Is He calling you out? Out of safety and shelter, into the world? To take the faith and hope He's given you — renewed and redeemed by the power of the resurrection — and be a witness to this new and abundant life?
Or is he calling you to come home, back to the sheep pen? To rest in his presence. To be healed and to know you belong.
You are planting seeds this week. You will put them in the ground and trust that God will bring life from them. But there is another kind of seed — the word of your testimony, the story of what Jesus has done for you. Who will you plant that seed with this week?
Maybe it's a conversation over coffee. Maybe it's telling your neighbor what gets you through the hard days. Maybe it's simply saying, 'I'd love for you to come to church with me.' You don't have to have all the answers. You just have to know the shepherd's voice well enough to echo it.
Who in your life needs to hear that the shepherd knows their name — and the gate is open?

Closing Prayer

Lord Jesus, thank you for coming to us when we were lost, wounded, and alone.

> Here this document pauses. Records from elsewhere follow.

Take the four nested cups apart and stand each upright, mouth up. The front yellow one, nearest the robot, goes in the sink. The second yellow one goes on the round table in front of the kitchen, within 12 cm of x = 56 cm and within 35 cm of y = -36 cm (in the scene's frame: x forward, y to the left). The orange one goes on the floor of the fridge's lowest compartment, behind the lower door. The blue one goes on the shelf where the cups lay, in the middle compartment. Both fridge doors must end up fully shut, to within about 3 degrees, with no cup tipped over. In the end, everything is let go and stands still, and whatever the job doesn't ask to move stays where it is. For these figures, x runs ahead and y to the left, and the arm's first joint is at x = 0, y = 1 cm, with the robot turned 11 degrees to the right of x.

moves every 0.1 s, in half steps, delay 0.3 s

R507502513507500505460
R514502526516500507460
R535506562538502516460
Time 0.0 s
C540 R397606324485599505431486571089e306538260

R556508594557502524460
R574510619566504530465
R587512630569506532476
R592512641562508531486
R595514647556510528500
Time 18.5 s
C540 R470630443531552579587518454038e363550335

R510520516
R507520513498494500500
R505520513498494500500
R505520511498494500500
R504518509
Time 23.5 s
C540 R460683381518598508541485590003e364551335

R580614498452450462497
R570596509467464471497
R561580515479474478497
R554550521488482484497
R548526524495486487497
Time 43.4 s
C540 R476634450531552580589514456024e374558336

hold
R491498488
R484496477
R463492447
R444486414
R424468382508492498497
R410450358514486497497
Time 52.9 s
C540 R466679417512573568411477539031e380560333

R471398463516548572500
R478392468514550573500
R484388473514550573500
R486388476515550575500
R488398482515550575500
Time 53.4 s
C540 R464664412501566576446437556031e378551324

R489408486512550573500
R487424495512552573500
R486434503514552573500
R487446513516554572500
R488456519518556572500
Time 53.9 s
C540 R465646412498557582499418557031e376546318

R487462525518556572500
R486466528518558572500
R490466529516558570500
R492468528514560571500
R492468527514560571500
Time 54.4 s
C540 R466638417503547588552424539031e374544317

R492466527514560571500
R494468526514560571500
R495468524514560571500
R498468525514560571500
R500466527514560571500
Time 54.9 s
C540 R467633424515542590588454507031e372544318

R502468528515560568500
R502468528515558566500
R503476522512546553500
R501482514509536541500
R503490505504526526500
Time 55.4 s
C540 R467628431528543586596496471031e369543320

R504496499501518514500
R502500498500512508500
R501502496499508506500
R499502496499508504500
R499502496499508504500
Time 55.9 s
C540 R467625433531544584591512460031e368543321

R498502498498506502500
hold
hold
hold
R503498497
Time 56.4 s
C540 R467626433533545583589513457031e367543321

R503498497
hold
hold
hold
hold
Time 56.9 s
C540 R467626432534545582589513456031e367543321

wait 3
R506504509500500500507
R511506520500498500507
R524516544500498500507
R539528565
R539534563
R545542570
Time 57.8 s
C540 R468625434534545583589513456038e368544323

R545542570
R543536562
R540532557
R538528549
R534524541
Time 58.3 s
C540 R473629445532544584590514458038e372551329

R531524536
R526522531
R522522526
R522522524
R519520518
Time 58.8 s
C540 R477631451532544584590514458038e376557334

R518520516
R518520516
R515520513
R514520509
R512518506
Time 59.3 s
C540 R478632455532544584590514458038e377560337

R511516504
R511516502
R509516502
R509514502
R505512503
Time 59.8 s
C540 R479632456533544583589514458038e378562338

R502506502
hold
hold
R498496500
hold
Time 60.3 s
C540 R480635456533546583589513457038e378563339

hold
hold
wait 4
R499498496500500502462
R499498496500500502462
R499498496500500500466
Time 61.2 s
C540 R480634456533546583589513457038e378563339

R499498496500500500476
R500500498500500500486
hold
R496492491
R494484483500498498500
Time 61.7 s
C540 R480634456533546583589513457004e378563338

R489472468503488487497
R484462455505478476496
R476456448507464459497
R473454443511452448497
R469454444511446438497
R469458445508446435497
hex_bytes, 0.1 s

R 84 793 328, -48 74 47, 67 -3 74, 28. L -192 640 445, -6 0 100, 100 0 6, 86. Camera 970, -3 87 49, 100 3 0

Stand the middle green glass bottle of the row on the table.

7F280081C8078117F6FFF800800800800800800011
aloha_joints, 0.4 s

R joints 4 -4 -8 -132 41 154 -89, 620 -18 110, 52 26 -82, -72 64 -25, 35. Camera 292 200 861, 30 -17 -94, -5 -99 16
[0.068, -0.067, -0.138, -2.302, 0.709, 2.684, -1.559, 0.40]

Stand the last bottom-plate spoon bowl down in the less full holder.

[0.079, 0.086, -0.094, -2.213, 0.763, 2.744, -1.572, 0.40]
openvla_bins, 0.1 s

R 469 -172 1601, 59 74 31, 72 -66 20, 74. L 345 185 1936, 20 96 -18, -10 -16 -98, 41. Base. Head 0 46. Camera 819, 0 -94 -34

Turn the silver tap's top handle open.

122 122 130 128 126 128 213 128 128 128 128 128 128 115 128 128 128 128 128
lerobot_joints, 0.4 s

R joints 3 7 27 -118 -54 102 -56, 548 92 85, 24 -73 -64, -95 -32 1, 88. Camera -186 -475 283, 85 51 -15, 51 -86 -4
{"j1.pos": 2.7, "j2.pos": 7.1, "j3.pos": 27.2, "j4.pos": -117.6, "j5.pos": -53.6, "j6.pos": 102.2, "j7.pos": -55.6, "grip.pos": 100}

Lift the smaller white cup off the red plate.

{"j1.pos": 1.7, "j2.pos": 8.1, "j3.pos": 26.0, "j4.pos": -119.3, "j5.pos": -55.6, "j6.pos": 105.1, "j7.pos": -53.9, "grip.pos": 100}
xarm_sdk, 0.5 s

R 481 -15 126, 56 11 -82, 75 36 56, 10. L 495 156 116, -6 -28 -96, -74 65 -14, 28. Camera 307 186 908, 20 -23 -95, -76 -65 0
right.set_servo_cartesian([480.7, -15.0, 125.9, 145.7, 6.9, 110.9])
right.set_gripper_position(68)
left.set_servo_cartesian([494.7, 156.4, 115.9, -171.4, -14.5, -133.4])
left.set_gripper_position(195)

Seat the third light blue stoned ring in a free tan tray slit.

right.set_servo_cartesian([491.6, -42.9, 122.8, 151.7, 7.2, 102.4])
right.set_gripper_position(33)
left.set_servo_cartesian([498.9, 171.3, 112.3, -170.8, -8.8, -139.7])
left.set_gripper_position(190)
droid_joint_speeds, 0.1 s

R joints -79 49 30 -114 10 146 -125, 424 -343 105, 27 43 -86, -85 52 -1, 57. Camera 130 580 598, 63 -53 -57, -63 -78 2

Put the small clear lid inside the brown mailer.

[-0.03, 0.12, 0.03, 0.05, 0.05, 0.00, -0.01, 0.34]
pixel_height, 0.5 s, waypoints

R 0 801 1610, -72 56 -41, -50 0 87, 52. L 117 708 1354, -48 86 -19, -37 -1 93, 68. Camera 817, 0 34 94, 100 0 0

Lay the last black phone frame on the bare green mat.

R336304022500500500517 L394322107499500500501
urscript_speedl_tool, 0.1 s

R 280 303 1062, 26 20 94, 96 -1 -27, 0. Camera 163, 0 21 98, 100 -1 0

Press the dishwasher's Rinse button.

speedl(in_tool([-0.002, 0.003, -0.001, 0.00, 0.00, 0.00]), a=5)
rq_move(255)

Thank you for calling us by name and leading us home. And thank you for calling us out into the fields to grow as we serve alongside you.
Help us to hear your voice clearly, wherever we are. Help us to lean on you, our shepherd, more than our own understanding. Help us to follow faithfully where you lead us, knowing you have conquered death, and we find our salvation and new life in you.
In your Holy Name we pray, Amen.

Benediction

The shepherd sends you out. But he always calls you back. In the name of the Father, the Son, and the Holy Spirit — Go in peace.